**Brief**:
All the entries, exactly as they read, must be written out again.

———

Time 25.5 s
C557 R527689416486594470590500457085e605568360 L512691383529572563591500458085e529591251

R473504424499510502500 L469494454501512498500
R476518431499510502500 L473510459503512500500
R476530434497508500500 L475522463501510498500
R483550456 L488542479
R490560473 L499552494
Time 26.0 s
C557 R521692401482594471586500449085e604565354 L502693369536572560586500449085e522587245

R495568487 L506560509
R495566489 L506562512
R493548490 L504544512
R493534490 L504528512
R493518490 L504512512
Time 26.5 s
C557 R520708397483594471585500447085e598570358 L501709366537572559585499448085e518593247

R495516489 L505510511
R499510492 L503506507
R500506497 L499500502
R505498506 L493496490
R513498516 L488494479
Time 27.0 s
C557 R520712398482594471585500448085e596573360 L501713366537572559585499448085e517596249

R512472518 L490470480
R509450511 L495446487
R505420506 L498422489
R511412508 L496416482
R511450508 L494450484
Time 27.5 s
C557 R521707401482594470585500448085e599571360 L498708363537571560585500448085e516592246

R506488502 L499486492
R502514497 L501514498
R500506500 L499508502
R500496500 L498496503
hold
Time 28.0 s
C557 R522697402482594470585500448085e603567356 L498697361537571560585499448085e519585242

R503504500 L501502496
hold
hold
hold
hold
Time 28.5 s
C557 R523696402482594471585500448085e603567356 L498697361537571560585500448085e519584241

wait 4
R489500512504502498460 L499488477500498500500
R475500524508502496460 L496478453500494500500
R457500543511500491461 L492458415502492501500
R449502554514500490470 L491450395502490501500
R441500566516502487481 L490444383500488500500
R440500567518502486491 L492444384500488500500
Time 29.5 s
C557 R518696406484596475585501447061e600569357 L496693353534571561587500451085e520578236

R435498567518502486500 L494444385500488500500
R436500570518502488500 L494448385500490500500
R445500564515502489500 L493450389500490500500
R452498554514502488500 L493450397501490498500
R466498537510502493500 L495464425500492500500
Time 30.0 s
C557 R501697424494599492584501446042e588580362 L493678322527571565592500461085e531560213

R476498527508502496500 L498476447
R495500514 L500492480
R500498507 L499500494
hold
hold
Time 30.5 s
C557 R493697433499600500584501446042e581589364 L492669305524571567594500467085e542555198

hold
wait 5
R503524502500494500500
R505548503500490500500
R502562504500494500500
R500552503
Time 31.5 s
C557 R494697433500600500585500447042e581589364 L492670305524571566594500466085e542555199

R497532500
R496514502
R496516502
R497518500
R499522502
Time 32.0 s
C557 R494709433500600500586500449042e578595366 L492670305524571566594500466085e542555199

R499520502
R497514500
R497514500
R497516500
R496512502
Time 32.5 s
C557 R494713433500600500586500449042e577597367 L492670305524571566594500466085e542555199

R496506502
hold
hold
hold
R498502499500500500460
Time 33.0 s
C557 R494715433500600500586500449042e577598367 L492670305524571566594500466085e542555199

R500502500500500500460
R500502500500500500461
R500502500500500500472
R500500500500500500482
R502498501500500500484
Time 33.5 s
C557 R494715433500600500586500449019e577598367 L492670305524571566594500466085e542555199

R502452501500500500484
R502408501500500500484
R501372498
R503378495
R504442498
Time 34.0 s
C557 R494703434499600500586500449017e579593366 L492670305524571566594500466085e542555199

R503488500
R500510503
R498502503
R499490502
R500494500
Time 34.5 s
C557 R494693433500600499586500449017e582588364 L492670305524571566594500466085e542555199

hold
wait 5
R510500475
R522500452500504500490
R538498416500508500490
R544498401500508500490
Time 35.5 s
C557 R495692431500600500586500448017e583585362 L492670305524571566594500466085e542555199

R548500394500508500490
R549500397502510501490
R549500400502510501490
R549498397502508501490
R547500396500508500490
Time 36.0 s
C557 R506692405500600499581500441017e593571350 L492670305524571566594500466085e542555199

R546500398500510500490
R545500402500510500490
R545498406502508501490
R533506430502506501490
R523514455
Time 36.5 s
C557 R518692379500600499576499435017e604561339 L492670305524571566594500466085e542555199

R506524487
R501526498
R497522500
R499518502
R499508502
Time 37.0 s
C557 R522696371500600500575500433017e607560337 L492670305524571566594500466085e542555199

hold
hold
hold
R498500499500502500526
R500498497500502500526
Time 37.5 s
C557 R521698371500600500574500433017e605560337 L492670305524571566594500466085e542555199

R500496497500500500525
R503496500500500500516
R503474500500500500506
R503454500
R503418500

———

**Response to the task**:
Time 25.5 s
C557 R527689416486594470590500457085e605568360 L512691383529572563591500458085e529591251

R473504424499510502500 L469494454501512498500
R476518431499510502500 L473510459503512500500
R476530434497508500500 L475522463501510498500
R483550456 L488542479
R490560473 L499552494
Time 26.0 s
C557 R521692401482594471586500449085e604565354 L502693369536572560586500449085e522587245

R495568487 L506560509
R495566489 L506562512
R493548490 L504544512
R493534490 L504528512
R493518490 L504512512
Time 26.5 s
C557 R520708397483594471585500447085e598570358 L501709366537572559585499448085e518593247

R495516489 L505510511
R499510492 L503506507
R500506497 L499500502
R505498506 L493496490
R513498516 L488494479
Time 27.0 s
C557 R520712398482594471585500448085e596573360 L501713366537572559585499448085e517596249

R512472518 L490470480
R509450511 L495446487
R505420506 L498422489
R511412508 L496416482
R511450508 L494450484
Time 27.5 s
C557 R521707401482594470585500448085e599571360 L498708363537571560585500448085e516592246

R506488502 L499486492
R502514497 L501514498
R500506500 L499508502
R500496500 L498496503
hold
Time 28.0 s
C557 R522697402482594470585500448085e603567356 L498697361537571560585499448085e519585242

R503504500 L501502496
hold
hold
hold
hold
Time 28.5 s
C557 R523696402482594471585500448085e603567356 L498697361537571560585500448085e519584241

wait 4
R489500512504502498460 L499488477500498500500
R475500524508502496460 L496478453500494500500
R457500543511500491461 L492458415502492501500
R449502554514500490470 L491450395502490501500
R441500566516502487481 L490444383500488500500
R440500567518502486491 L492444384500488500500
Time 29.5 s
C557 R518696406484596475585501447061e600569357 L496693353534571561587500451085e520578236

R435498567518502486500 L494444385500488500500
R436500570518502488500 L494448385500490500500
R445500564515502489500 L493450389500490500500
R452498554514502488500 L493450397501490498500
R466498537510502493500 L495464425500492500500
Time 30.0 s
C557 R501697424494599492584501446042e588580362 L493678322527571565592500461085e531560213

R476498527508502496500 L498476447
R495500514 L500492480
R500498507 L499500494
hold
hold
Time 30.5 s
C557 R493697433499600500584501446042e581589364 L492669305524571567594500467085e542555198

hold
wait 5
R503524502500494500500
R505548503500490500500
R502562504500494500500
R500552503
Time 31.5 s
C557 R494697433500600500585500447042e581589364 L492670305524571566594500466085e542555199

R497532500
R496514502
R496516502
R497518500
R499522502
Time 32.0 s
C557 R494709433500600500586500449042e578595366 L492670305524571566594500466085e542555199

R499520502
R497514500
R497514500
R497516500
R496512502
Time 32.5 s
C557 R494713433500600500586500449042e577597367 L492670305524571566594500466085e542555199

R496506502
hold
hold
hold
R498502499500500500460
Time 33.0 s
C557 R494715433500600500586500449042e577598367 L492670305524571566594500466085e542555199

R500502500500500500460
R500502500500500500461
R500502500500500500472
R500500500500500500482
R502498501500500500484
Time 33.5 s
C557 R494715433500600500586500449019e577598367 L492670305524571566594500466085e542555199

R502452501500500500484
R502408501500500500484
R501372498
R503378495
R504442498
Time 34.0 s
C557 R494703434499600500586500449017e579593366 L492670305524571566594500466085e542555199

R503488500
R500510503
R498502503
R499490502
R500494500
Time 34.5 s
C557 R494693433500600499586500449017e582588364 L492670305524571566594500466085e542555199

hold
wait 5
R510500475
R522500452500504500490
R538498416500508500490
R544498401500508500490
Time 35.5 s
C557 R495692431500600500586500448017e583585362 L492670305524571566594500466085e542555199

R548500394500508500490
R549500397502510501490
R549500400502510501490
R549498397502508501490
R547500396500508500490
Time 36.0 s
C557 R506692405500600499581500441017e593571350 L492670305524571566594500466085e542555199

R546500398500510500490
R545500402500510500490
R545498406502508501490
R533506430502506501490
R523514455
Time 36.5 s
C557 R518692379500600499576499435017e604561339 L492670305524571566594500466085e542555199

R506524487
R501526498
R497522500
R499518502
R499508502
Time 37.0 s
C557 R522696371500600500575500433017e607560337 L492670305524571566594500466085e542555199

hold
hold
hold
R498500499500502500526
R500498497500502500526
Time 37.5 s
C557 R521698371500600500574500433017e605560337 L492670305524571566594500466085e542555199

R500496497500500500525
R503496500500500500516
R503474500500500500506
R503454500
R503418500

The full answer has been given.